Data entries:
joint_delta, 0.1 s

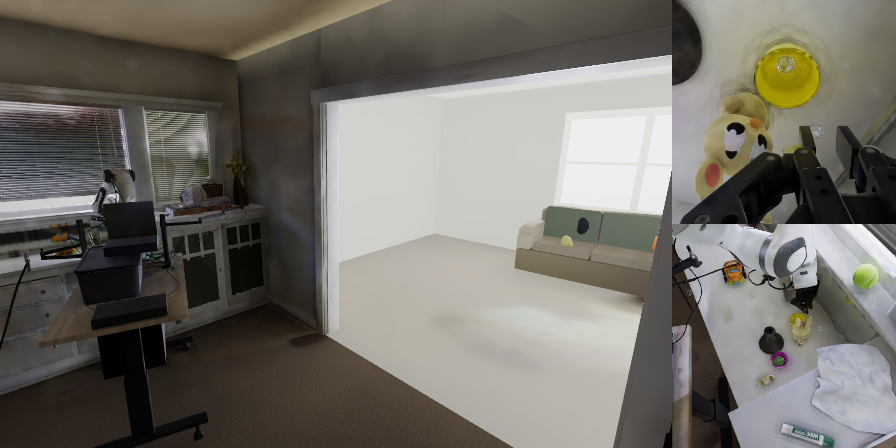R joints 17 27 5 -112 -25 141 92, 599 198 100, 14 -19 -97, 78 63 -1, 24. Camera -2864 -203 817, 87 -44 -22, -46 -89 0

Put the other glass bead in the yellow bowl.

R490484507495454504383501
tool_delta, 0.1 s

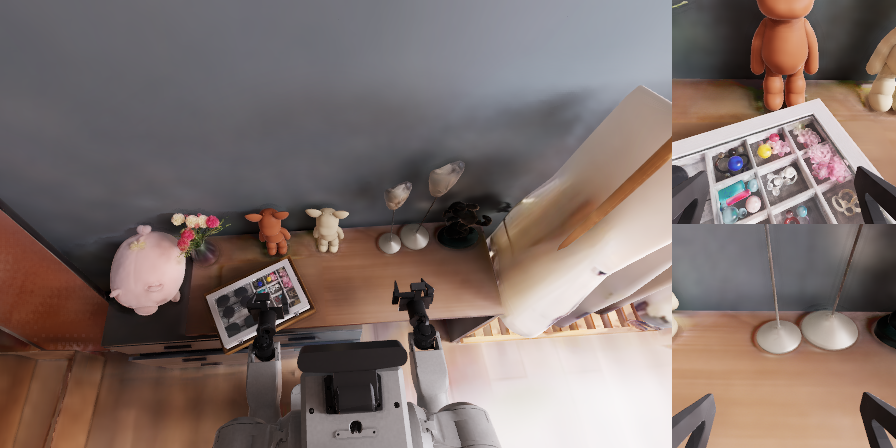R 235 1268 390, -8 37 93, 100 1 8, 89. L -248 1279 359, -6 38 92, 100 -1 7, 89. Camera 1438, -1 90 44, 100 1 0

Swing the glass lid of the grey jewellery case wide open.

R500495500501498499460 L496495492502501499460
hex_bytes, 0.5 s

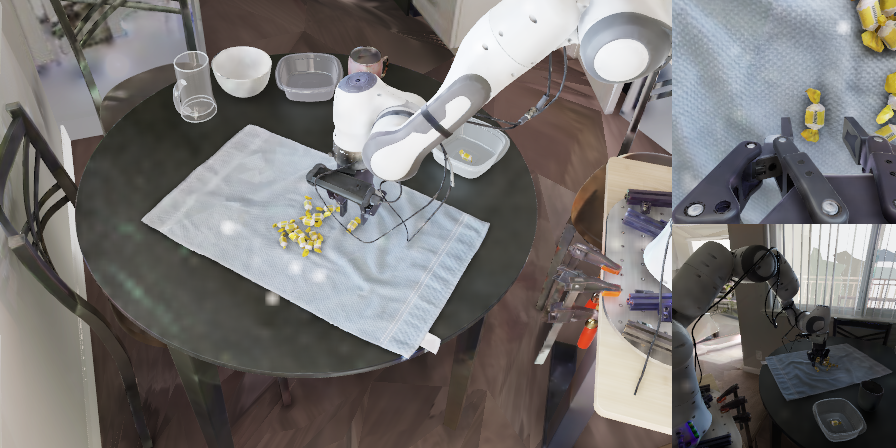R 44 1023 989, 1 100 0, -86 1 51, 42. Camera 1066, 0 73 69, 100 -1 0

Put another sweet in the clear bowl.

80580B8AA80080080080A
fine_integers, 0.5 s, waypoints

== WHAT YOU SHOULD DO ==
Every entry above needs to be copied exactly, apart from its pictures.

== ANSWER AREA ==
joint_delta, 0.1 s

R joints 17 27 5 -112 -25 141 92, 599 198 100, 14 -19 -97, 78 63 -1, 24. Camera -2864 -203 817, 87 -44 -22, -46 -89 0

Put the other glass bead in the yellow bowl.

R490484507495454504383501
tool_delta, 0.1 s

R 235 1268 390, -8 37 93, 100 1 8, 89. L -248 1279 359, -6 38 92, 100 -1 7, 89. Camera 1438, -1 90 44, 100 1 0

Swing the glass lid of the grey jewellery case wide open.

R500495500501498499460 L496495492502501499460
hex_bytes, 0.5 s

R 44 1023 989, 1 100 0, -86 1 51, 42. Camera 1066, 0 73 69, 100 -1 0

Put another sweet in the clear bowl.

80580B8AA80080080080A
fine_integers, 0.5 s, waypoints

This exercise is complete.